Date Published: June 11, 2017
Author(s): Thomas Luechtefeld, Alexandra Maertens, Daniel P. Russo, Costanza Rovida, Hao Zhu, Thomas Hartung.
The public data on skin sensitization from REACH registrations already included 19,111 studies on skin sensitization in December 2014, making it the largest repository of such data so far (1,470 substances with mouse LLNA, 2,787 with GPMT, 762 with both in vivo and in vitro and 139 with only in vitro data). 21% were classified as sensitizers. The extracted skin sensitization data was analyzed to identify relationships in skin sensitization guidelines, visualize structural relationships of sensitizers, and build models to predict sensitization.
While computational toxicology has recently seen the collection of several large-scale datasets (e.g., US EPA’s ToxCast, the Tox21 alliance of US agencies), the data collected by REACH (Regulation (EC) 1907/2006), owing to its legislative nature as a central repository for testing data, is the largest collection of toxicology data today relating to in vitro and in vivo studies. However, REACH dossiers submitted to the European Chemicals Agency (ECHA) are currently not in a machine readable format and any workflows involving the public summary data in REACH depend on a slow and error-prone process of manual extraction.
Multiple programming languages, packages and database tools were used in the development of this project, including SCALA, Java, Python, MongoDB, SQL, HTML Unit and Gephi. For details see Luechtefeld et al. (2016, this issue).
This analysis of skin sensitization data for industrial chemicals registered in REACH shows the wealth of information that can be used to tailor and optimize future testing strategies. Our preliminary analysis shows how such a large dataset can be leveraged. This can considerably reduce testing needs and related costs (Hartung and Rovida, 2009; Rovida and Hartung, 2009). Computational approaches benefit enormously from the amount and quality of the data. Already relatively simple algorithms can make reasonable predictions, also supporting the concept of read-across (Patlewicz et al., 2014). Noteworthy, the majority of new tools and testing strategies were developed over the last decade on the same set of only about 145 substances (Natsch et al., 2013). In a data-rich environment, conclusions can be drawn reasonably from neighboring substances, especially when structural properties are backed with biological profiling (Zhu et al., 2016, this issue).

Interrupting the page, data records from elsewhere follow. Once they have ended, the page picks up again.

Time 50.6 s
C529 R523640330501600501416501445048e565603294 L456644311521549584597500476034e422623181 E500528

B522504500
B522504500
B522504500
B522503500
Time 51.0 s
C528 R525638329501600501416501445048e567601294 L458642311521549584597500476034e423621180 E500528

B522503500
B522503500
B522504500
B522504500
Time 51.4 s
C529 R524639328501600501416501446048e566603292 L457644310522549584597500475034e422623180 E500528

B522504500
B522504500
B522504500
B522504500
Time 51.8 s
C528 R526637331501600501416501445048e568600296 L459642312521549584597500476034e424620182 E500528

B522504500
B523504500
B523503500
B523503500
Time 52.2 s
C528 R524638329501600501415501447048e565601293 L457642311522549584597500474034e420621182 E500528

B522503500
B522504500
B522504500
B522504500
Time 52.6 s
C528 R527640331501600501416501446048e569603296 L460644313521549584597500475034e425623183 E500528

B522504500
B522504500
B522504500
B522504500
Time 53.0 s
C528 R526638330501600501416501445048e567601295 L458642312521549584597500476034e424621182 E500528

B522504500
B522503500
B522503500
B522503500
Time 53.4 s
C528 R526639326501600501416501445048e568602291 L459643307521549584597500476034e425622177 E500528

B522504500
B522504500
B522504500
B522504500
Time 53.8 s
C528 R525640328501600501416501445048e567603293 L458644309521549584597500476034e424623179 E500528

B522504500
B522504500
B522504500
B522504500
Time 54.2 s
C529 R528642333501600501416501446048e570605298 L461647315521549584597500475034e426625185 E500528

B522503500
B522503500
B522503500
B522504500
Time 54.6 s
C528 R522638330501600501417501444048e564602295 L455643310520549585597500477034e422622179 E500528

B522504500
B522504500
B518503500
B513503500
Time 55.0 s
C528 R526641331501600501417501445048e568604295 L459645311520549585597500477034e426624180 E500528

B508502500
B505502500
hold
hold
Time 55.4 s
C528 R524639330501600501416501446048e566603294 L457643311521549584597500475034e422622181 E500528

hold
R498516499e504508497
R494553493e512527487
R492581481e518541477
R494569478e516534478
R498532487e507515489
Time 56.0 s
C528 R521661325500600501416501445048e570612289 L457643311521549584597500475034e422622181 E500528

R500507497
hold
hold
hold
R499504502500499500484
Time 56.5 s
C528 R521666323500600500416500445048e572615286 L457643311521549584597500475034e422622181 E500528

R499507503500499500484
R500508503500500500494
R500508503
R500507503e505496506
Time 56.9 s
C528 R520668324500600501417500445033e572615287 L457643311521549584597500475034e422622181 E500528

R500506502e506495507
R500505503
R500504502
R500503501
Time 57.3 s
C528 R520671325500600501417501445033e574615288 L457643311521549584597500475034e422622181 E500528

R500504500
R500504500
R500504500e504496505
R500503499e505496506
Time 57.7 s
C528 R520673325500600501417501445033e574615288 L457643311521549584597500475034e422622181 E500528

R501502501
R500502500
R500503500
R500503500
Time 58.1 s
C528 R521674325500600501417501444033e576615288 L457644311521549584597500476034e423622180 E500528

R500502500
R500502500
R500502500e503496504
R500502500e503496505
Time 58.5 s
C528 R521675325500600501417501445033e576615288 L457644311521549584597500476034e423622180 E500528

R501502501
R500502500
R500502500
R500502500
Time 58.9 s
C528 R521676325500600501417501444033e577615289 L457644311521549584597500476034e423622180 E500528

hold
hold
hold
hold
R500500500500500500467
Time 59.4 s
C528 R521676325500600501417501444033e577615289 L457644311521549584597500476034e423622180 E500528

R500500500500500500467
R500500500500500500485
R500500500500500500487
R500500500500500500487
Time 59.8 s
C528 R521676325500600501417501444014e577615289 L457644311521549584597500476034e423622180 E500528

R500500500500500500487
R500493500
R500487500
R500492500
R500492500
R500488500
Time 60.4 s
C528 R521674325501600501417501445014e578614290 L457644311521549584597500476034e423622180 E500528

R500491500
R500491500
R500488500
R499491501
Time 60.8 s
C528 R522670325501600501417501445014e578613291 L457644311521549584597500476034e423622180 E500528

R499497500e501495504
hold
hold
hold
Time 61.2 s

The characterization of the REACH chemical universe (at the time of extraction, 2014) in the context of skin sensitization showed a proportion of 21% sensitizers among these predominantly high-production volume chemicals. The large number of repeat studies and the overlap of methods used for assessment of many chemicals allowed the investigation of the reproducibility of the in vivo methods. This showed a range of 80–90% and therefore no alternative method or integrated testing strategy (ITS) should be expected to perform better than this as long as we use these tests as points of reference.